Changing stroke rehab and research worldwide now.Time is Brain! trillions and trillions of neurons that DIE each day because there are NO effective hyperacute therapies besides tPA(only 12% effective). I have 523 posts on hyperacute therapy, enough for researchers to spend decades proving them out. These are my personal ideas and blog on stroke rehabilitation and stroke research. Do not attempt any of these without checking with your medical provider. Unless you join me in agitating, when you need these therapies they won't be there.

What this blog is for:

My blog is not to help survivors recover, it is to have the 10 million yearly stroke survivors light fires underneath their doctors, stroke hospitals and stroke researchers to get stroke solved. 100% recovery.
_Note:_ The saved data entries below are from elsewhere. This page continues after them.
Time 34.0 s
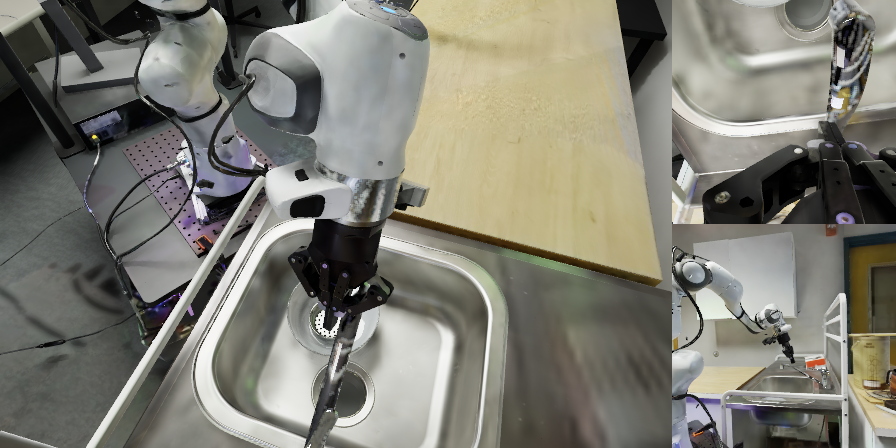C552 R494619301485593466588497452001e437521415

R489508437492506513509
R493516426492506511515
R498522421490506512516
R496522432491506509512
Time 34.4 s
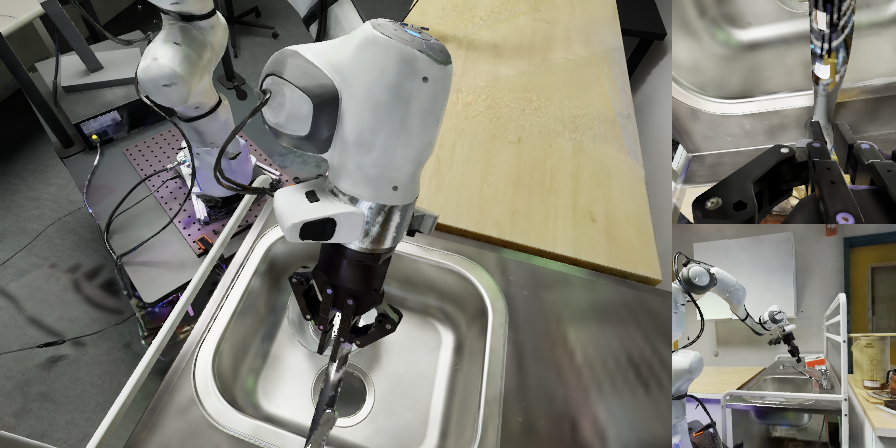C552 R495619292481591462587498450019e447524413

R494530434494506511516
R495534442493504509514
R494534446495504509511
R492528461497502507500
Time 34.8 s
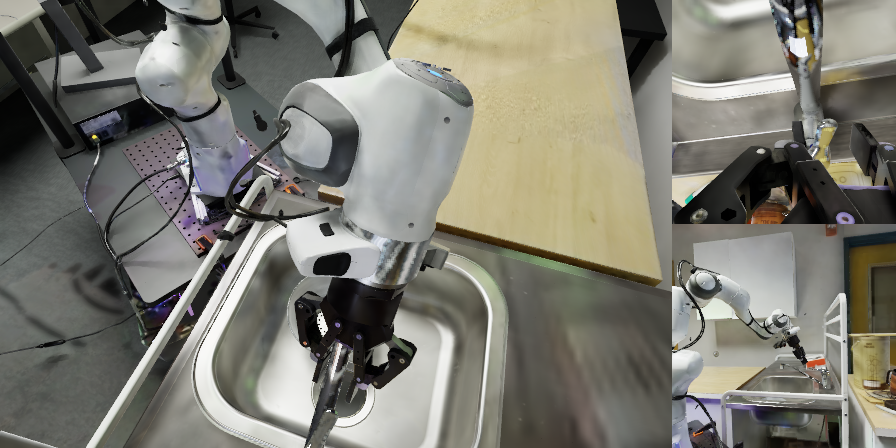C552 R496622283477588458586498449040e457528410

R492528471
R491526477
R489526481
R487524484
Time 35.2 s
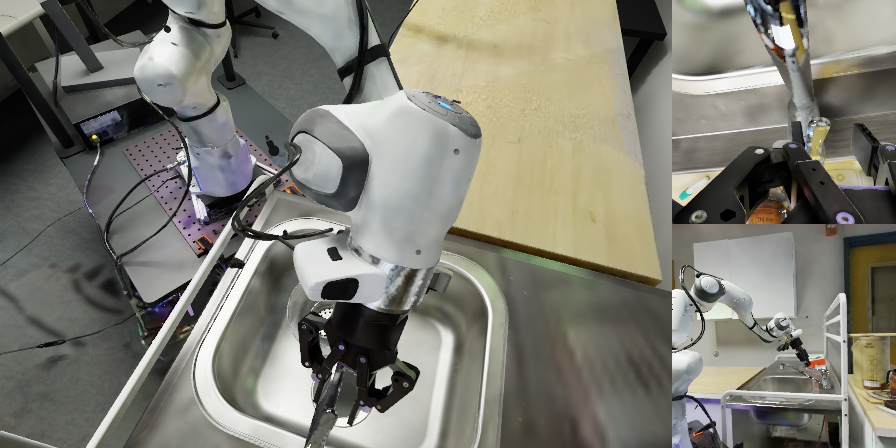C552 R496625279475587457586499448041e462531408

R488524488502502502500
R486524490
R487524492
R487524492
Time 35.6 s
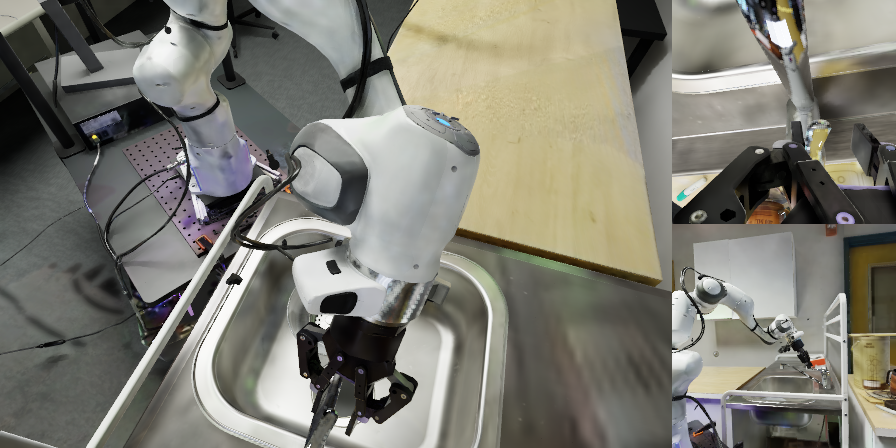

The stroke medical world is completely failing at that goal, they don't even have it as a goal. Shortly after getting out of the hospital and getting NO information on the process or protocols of stroke rehabilitation and recovery I started searching on the internet and found that no other survivor received useful information. This is an attempt to cover all stroke rehabilitation information that should be readily available to survivors so they can talk with informed knowledge to their medical staff. It lays out what needs to be done to get stroke survivors closer to 100% recovery. It's quite disgusting that this information is not available from every stroke association and doctors group.

Monday, February 20, 2017

Neural Markers Associated with the Temporal Deployment of Attention: A Systematic Review of Non-motor Psychophysical Measures Post-stroke

The focus of this research was not to come up with a solution to this problem but to describe the problem of attention. Thus this is totally useless for survivors.
This is where a great stroke association president would keep the research focus on solving all the problems in stroke, not just describing them.
http://journal.frontiersin.org/article/10.3389/fnhum.2017.00031/full?
  • Department of Psychology and Counselling, La Trobe University, Melbourne, VIC, Australia
In recent years, evidence has emerged to suggest abnormal temporal dynamics of attentional processing in stroke patients, especially those presenting with neglect symptoms. However, there has been little profiling of the nature and extent of such temporal anomalies. In addition, many paradigms currently used to measure the time required to deploy visual attention in stroke require a psychomotor response, and may therefore confound performance outcomes. Thus, the aim of this systematic review was to identify and evaluate studies that have employed non-motor psychophysical paradigms to characterize the temporal deployment of visual attention in space. A total of 13 non-motor psychophysical studies were identified, in which stimulus exposure times were manipulated to measure the time course of attentional deployment. Findings suggest that prolonged attentional deployment thresholds are more likely to occur with lesions within more ventral areas of the fronto-parietal network, irrespective of whether patients presented with neglect. Furthermore, this deficit was greater following right-hemispheric lesions, suggesting a dominant role for the right-hemisphere in facilitating efficient deployment of attention. These findings indicate that area and hemisphere of lesion may serve as putative markers of attentional deployment efficiency. In addition, findings also provide support for using non-motor psychophysical paradigms as a more rigorous approach to measuring and understanding the temporal dynamics of attention.

Study Aims

The focus of this systematic review was two-fold. Firstly, this review was aimed at investigating the degree to which temporal deployment of visual attention (i.e., the time course of attentional deployment) may be compromised post-stroke, and the neural markers associated with it. This aim would be addressed by exploring how performance on tasks were differentially affected by the following factors: (1) between patients with and without neglect; (2) between patients with lesions to different cerebral regions; and (3) between patients with lesions to different hemispheres, i.e., right-hemisphere damage (RHD) and left-hemisphere damage (LHD) patients.
In addition, this review aimed to identify studies that have employed non-motor psychophysical paradigms to characterize temporal deployment of attention following stroke. Identification of these studies was expected to provide knowledge of the extent to which non-motor contributions to performance are important in explaining temporal processing impairments. A list of common non-motor psychophysical paradigms and their associated methodologies is summarized in Table 1.